A dictionary storage unit that stores a similar component dictionary that defines the similarity relationship of the component names, wherein the search unit stores the component names input in the search request input unit and the similar component names. 9. The structured document search system according to claim 8, wherein a search is executed collectively as a search condition.

A structured document database management device connected to a structured document database storing a plurality of structured documents having different document structures, receiving a search request from a user terminal, searching the database, and transmitting a search result to the user terminal. ,
A search request receiving unit that receives a search request including a name of a component of the structured document to be searched and a value of the component in a search condition;
A search unit that searches the structured document database corresponding to the search request from the structured document database;
A component that matches the search condition is extracted from the structured document searched by the search unit, and the component including the matching portion and the components around the component are included in the component included in the structured document. An extraction unit for extracting
The matching part and the component extracted by the extraction unit are changed to a data format that is displayed in a format that allows the structure of the structured document and the position of the matching part in the structure to be understood, and A structured document database management device, comprising: a transmission result processing unit.

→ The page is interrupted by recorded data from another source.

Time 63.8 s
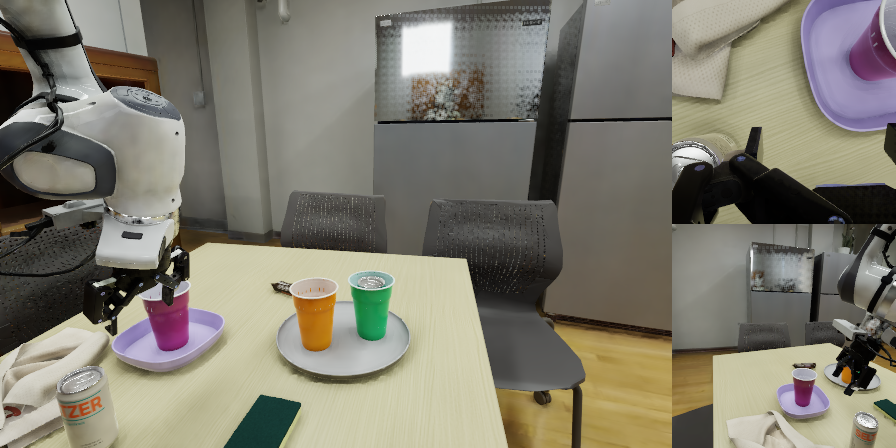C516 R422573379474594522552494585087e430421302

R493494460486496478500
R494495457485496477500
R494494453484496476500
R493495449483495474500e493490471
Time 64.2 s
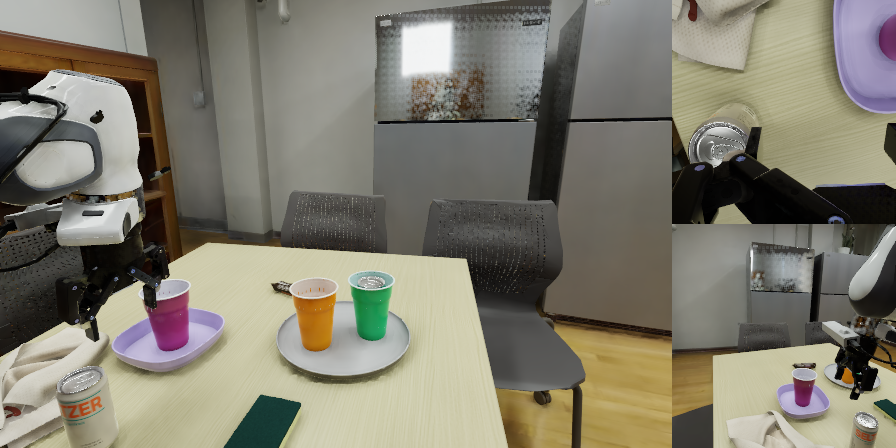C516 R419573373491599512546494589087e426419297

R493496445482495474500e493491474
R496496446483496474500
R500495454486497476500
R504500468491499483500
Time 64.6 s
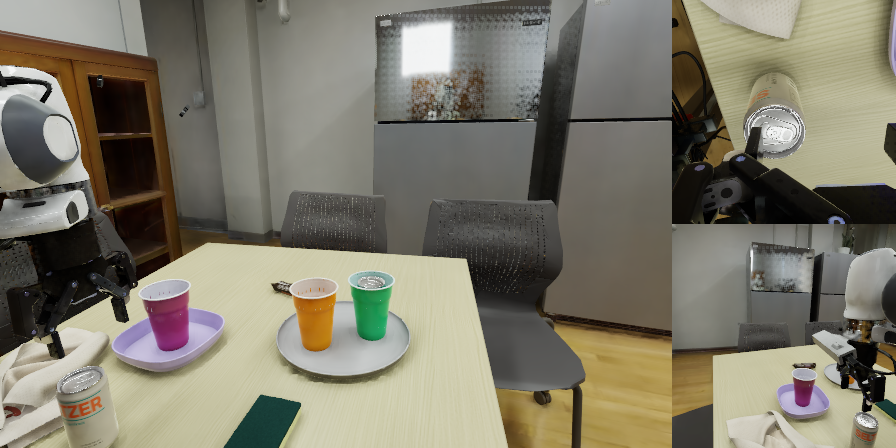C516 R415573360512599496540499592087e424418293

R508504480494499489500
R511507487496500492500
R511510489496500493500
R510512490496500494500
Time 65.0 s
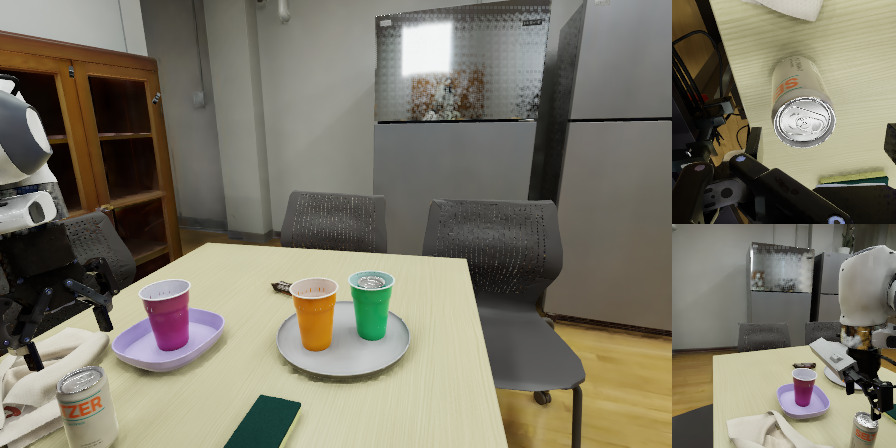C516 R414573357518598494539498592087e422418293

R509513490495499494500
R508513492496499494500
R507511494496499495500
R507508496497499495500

An element name occurrence information acquisition unit that acquires element name occurrence information indicating a degree in which the constituent element is commonly present in the plurality of structured documents, and the result processing unit uses the element name occurrence information 9. The structured document database management device according to claim 8, wherein the name of the component having a low degree is displayed on the user terminal so as to be distinguishable from others.

The structuring according to claim 15, further comprising: an element name occurrence information presentation unit that presents information on the component having a high degree to a user terminal using the element name occurrence information information acquired by the element name occurrence information acquisition unit. Document database management device.